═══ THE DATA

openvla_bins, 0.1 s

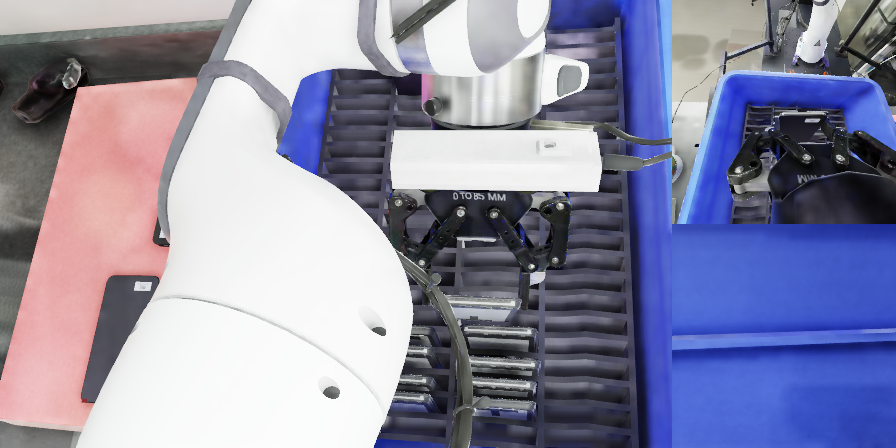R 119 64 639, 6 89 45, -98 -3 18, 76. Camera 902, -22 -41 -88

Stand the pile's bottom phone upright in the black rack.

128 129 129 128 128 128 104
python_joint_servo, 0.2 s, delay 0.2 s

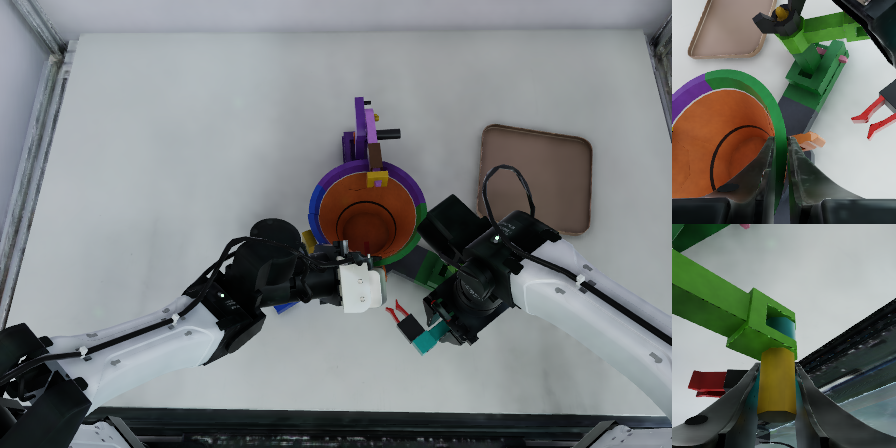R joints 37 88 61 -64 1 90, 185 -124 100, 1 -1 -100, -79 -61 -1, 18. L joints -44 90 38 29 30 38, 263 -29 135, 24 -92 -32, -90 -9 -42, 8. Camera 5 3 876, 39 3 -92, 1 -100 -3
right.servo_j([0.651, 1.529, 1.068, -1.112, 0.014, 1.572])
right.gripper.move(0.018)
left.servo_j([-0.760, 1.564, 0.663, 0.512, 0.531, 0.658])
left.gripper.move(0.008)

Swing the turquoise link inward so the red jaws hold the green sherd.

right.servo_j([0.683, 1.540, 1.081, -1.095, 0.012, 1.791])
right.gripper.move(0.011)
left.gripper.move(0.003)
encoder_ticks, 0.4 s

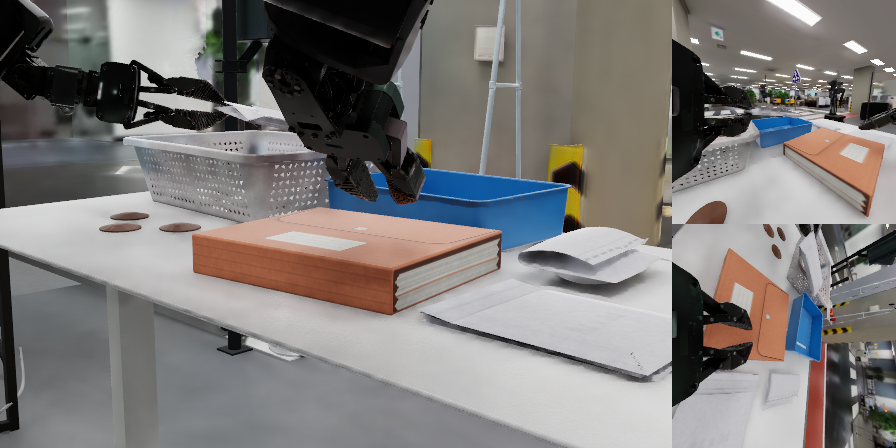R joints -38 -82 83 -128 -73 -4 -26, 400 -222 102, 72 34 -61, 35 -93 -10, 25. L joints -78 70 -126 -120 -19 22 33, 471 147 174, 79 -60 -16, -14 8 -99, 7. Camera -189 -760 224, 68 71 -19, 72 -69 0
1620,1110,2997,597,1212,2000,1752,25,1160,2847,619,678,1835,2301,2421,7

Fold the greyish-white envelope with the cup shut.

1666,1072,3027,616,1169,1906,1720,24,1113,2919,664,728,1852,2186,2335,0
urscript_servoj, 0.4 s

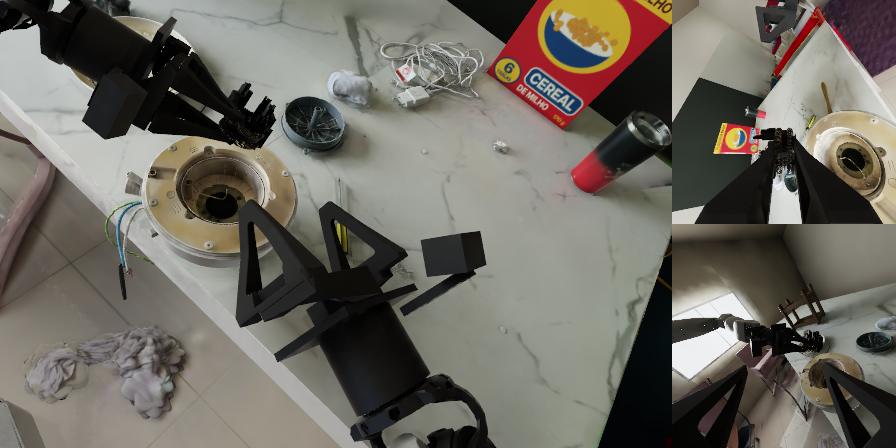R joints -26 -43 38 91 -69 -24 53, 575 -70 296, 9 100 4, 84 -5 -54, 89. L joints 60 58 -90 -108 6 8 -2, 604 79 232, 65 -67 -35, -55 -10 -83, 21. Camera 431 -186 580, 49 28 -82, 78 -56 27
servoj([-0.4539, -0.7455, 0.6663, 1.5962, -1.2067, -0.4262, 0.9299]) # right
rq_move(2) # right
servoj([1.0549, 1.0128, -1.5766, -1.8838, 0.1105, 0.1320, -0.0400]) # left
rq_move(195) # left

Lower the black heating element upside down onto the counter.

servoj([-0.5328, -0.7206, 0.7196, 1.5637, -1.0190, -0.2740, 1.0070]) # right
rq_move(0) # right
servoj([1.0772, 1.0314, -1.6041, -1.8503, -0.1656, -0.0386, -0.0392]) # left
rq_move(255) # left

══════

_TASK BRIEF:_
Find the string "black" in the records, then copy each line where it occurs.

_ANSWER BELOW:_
Stand the pile's bottom phone upright in the black rack.
Lower the black heating element upside down onto the counter.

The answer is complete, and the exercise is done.